BARLEY UND BUNDES-SPD ALS MÖGLICHER SPIELVERDERBER

Allerdings ist noch offen, ob Söders DSGVO-Abmahnbremse im Bundesrat eine Mehrheit findet. Ein erster Vorstoß, den die inzwischen reuig gewordene Union auf Druck ihrer Basis unternahm, scheiterte in der Bundesregierung nämlich an Justizministerin Katharina Barley und ihrer SPD (vgl. DSGVO: Kein schneller Schutz vor Abmahnungen)

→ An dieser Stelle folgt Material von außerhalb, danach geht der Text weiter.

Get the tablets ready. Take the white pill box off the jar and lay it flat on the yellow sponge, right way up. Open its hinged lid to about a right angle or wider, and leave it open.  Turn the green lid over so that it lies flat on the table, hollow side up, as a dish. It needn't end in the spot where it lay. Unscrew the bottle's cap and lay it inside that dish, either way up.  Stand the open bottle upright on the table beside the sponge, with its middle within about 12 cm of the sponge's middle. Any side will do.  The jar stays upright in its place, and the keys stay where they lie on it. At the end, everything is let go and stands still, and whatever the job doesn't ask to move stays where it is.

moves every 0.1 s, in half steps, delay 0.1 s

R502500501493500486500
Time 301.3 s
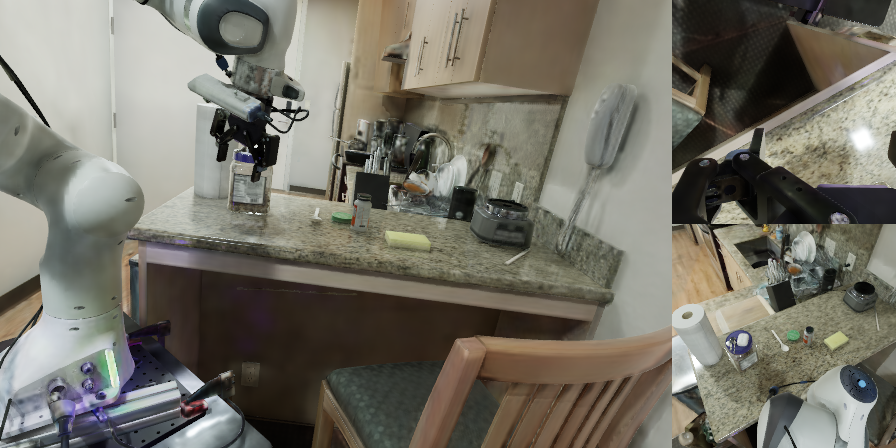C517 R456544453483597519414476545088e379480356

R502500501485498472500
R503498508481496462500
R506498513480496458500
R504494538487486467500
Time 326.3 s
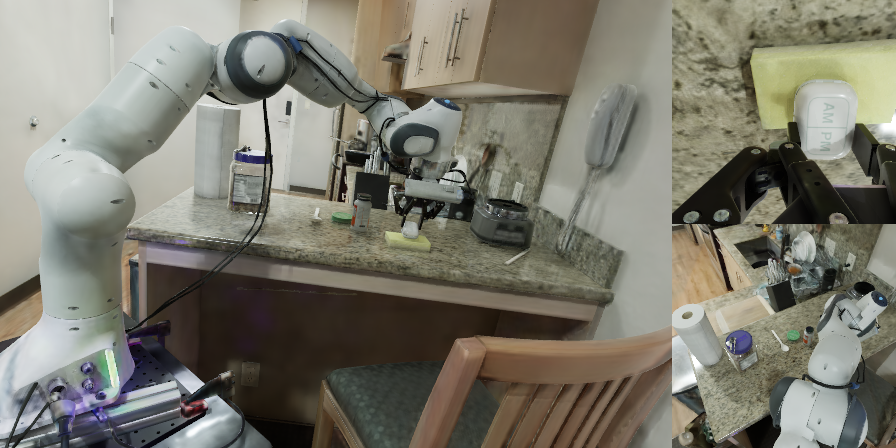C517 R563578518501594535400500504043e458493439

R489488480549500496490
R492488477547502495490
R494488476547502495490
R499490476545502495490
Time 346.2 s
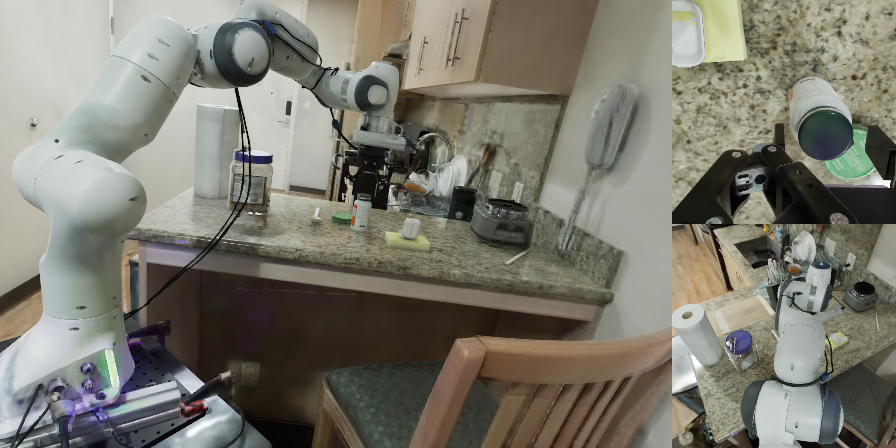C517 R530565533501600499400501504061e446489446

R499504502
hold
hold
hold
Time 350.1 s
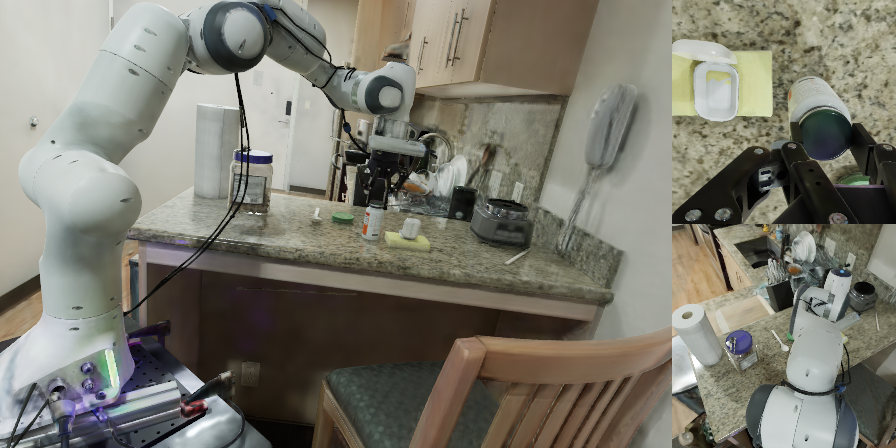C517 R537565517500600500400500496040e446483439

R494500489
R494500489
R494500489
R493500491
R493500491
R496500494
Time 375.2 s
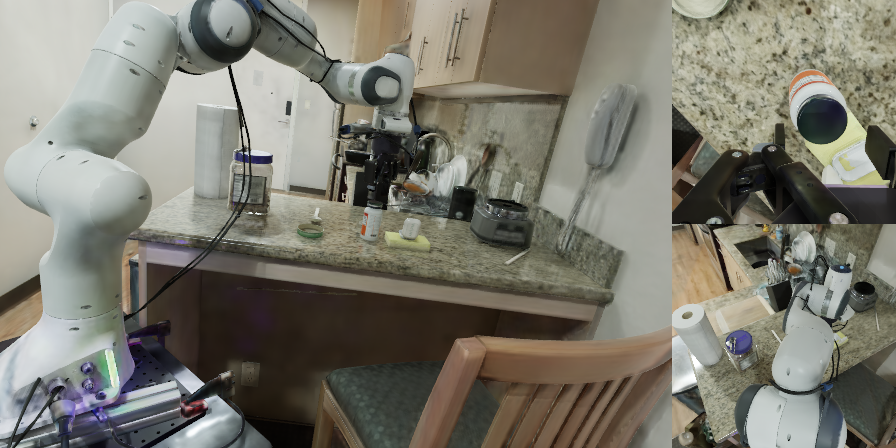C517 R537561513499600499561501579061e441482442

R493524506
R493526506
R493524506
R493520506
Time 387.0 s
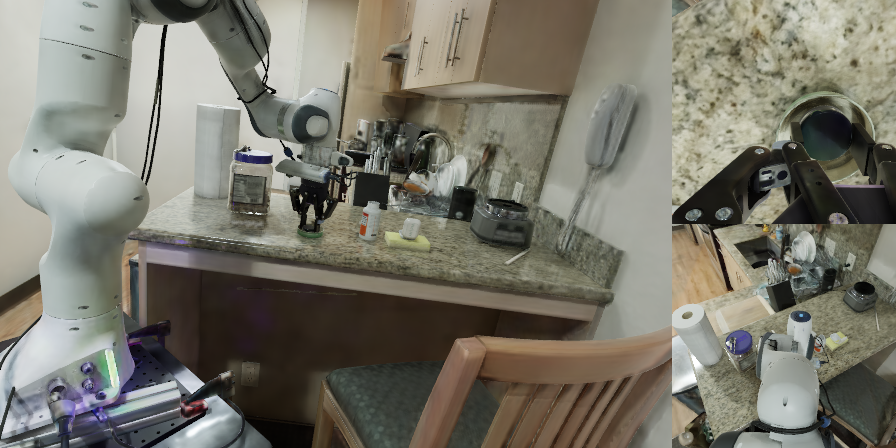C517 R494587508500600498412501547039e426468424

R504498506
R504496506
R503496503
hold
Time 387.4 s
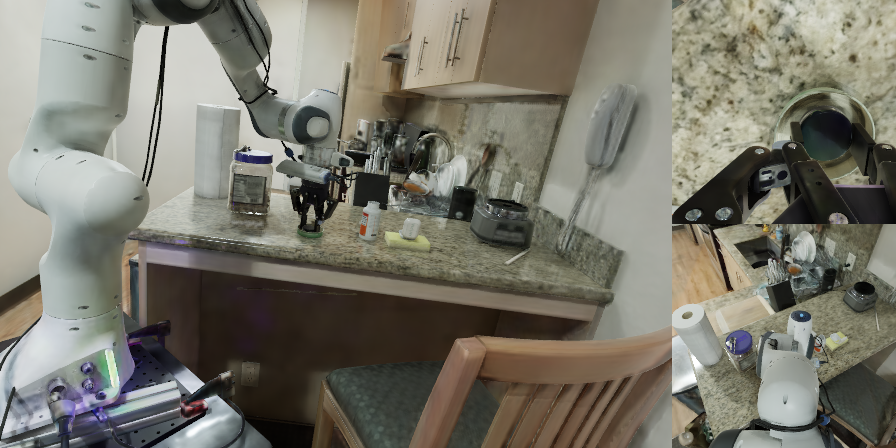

Hinzu kommt, dass im Bundesrat über die neun Länder Baden-Württemberg, Berlin, Bremen, Hamburg, Hessen, Rheinland-Pfalz, Sachsen-Anhalt, Schleswig-Holstein und Thüringen die Grünen mitregieren, deren Europaabgeordneter und designierter schleswig-holsteinischer Umweltminister Jan Philip Albrecht immer noch offen stolz darauf ist, einer der maßgeblichen Väter der DSGVO zu sein, die er bei jeder Gelegenheit ausgiebig lobt. Ihn und seine Parteifreunde versucht der Antrag anscheinend mit der Darstellung zu ködern, man würde damit ja in erster Linie nationales Recht an Europarecht anpassen, „um den Vorgaben der DSGVO Rechnung zu tragen“
Jedoch kann die Abmahnbremse an die Bundesratsausschüsse überwiesen werden, damit diese dann darüber beraten können. Danach wird dann nochmals im Plenum entschieden. Wird hier dann noch einmal zugestimmt, tritt Artikel 76 Absatz 1 des Grundgesetzes in Kraft und der Entwurf geht an den Bundestag, wo Barley mit dem Justizministerium wieder blockieren kann.